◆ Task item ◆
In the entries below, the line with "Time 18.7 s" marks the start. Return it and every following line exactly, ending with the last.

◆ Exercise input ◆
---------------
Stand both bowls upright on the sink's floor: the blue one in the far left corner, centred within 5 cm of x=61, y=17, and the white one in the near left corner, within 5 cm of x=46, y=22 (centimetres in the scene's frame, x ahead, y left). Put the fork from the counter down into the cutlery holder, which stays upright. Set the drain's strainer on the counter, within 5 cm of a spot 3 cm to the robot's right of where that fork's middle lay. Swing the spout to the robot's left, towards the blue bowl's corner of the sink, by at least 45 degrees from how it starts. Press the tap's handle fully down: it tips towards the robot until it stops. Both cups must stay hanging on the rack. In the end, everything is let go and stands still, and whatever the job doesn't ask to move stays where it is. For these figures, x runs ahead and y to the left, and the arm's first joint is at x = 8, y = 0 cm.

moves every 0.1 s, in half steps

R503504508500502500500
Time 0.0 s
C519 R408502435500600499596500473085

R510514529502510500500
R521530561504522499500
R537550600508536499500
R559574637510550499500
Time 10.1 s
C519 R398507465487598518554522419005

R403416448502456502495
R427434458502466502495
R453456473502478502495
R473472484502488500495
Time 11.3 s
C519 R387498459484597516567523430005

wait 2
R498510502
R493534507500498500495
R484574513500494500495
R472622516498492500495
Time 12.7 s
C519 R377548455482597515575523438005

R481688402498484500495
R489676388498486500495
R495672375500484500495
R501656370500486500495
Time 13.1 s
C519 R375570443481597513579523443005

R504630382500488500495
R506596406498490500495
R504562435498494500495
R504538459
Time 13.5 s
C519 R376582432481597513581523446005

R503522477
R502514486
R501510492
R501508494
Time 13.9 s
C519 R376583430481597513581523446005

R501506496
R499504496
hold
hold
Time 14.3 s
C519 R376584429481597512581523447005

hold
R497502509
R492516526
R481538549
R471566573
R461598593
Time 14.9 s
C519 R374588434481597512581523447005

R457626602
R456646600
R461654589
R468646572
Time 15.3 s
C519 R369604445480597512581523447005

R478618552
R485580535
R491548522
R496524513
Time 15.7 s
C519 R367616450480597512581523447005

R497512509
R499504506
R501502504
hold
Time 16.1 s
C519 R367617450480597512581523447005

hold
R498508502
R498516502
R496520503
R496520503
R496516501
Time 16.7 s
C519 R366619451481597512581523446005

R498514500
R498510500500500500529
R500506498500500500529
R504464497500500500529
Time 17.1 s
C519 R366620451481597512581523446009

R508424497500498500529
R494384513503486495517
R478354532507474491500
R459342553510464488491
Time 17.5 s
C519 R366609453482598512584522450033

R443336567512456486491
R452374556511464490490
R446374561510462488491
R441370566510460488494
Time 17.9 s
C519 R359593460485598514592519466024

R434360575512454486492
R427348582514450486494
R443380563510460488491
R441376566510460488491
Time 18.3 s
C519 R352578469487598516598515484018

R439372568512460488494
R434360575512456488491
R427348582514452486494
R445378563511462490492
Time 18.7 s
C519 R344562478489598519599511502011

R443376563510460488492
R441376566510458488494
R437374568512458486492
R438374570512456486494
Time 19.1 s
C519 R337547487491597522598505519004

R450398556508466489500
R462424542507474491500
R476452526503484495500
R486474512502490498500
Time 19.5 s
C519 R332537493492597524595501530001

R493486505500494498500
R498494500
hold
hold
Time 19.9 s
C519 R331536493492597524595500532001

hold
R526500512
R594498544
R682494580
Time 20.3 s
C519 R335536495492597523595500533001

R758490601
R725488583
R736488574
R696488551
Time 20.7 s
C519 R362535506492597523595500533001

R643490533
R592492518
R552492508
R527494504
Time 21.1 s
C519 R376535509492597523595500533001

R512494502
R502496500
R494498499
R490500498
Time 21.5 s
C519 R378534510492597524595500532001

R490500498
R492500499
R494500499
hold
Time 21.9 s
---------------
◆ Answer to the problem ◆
Time 18.7 s
C519 R344562478489598519599511502011

R443376563510460488492
R441376566510458488494
R437374568512458486492
R438374570512456486494
Time 19.1 s
C519 R337547487491597522598505519004

R450398556508466489500
R462424542507474491500
R476452526503484495500
R486474512502490498500
Time 19.5 s
C519 R332537493492597524595501530001

R493486505500494498500
R498494500
hold
hold
Time 19.9 s
C519 R331536493492597524595500532001

hold
R526500512
R594498544
R682494580
Time 20.3 s
C519 R335536495492597523595500533001

R758490601
R725488583
R736488574
R696488551
Time 20.7 s
C519 R362535506492597523595500533001

R643490533
R592492518
R552492508
R527494504
Time 21.1 s
C519 R376535509492597523595500533001

R512494502
R502496500
R494498499
R490500498
Time 21.5 s
C519 R378534510492597524595500532001

R490500498
R492500499
R494500499
hold
Time 21.9 s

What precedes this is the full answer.